The Millennials? Muda, tidak menyenangkan, dan bahkan pengangguran

Kesenangan adalah ketika mimpi berakhir »mengeluh Sophia di episode pertama Girlboss, baru-baru ini tiba di Netflix. "Generasi Anda begitu terpukul," jawab seorang wanita tua dari bangku sebelah. Dia ingin menjadi potret lucu seorang wanita muda, bersemangat dan percaya diri, yang naik ke industri mode. Sebaliknya, itu benar satu lagi serial TV tentang Millennial yang egosentris, arogan, dan cacat. Yakin bahwa semua adalah karena "karena Anda luar biasa", tanpa harus mengangkat jari.

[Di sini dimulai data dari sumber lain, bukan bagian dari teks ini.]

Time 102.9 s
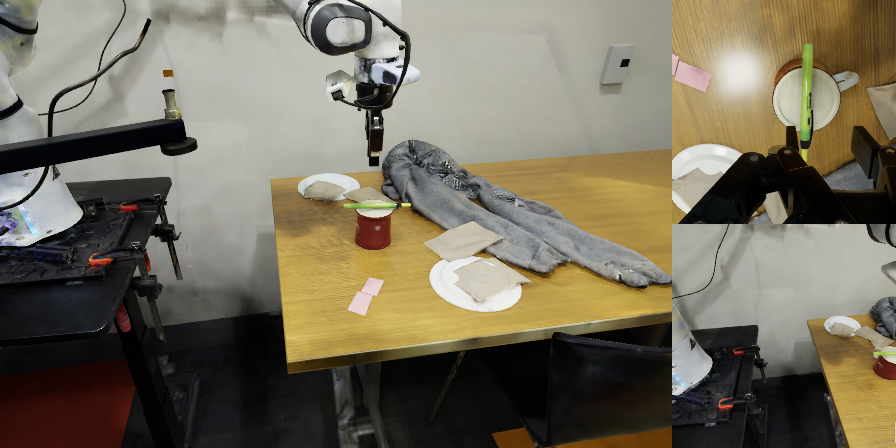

Berdasarkan buku terlaris otobiografi homonim oleh Sophia Amoruso, pendiri, pada tahun 2006, dari merek pakaian untuk wanita muda Nasty Gal (yang menjadi perusahaan dengan lebih dari setengah juta pelanggan di 60 negara dan kemudian bangkrut), Girlboss bertukar kesenangan diri untuk ketegasan hati. . Sang protagonis, yang diperankan oleh Britt Robertson, adalah intisari dari semua yang tidak bisa kita perjuangkan bagi generasi Millenial.. Kasar, lavatif, berantakan, tidak responsif terhadap tanggung jawab apa pun, Sophia terlambat ke kantor untuk mengejar drummer, menghabiskan giliran kerjanya di eBay dan kemudian mencuri karpet.
Dia mengeluh karena harus bekerja, mencari cara untuk menghasilkan uang tanpa - dan dia berhasil. Jika Anda menyukai Crazy Ex-Girlfriend, Anda siap untuk Girlboss. Hanya di episode ketigabelas, ketika dia berterima kasih kepada mereka yang mendukungnya, Sophia menjadi agak bisa ditoleransi. Mungkin karena ini episode terakhir.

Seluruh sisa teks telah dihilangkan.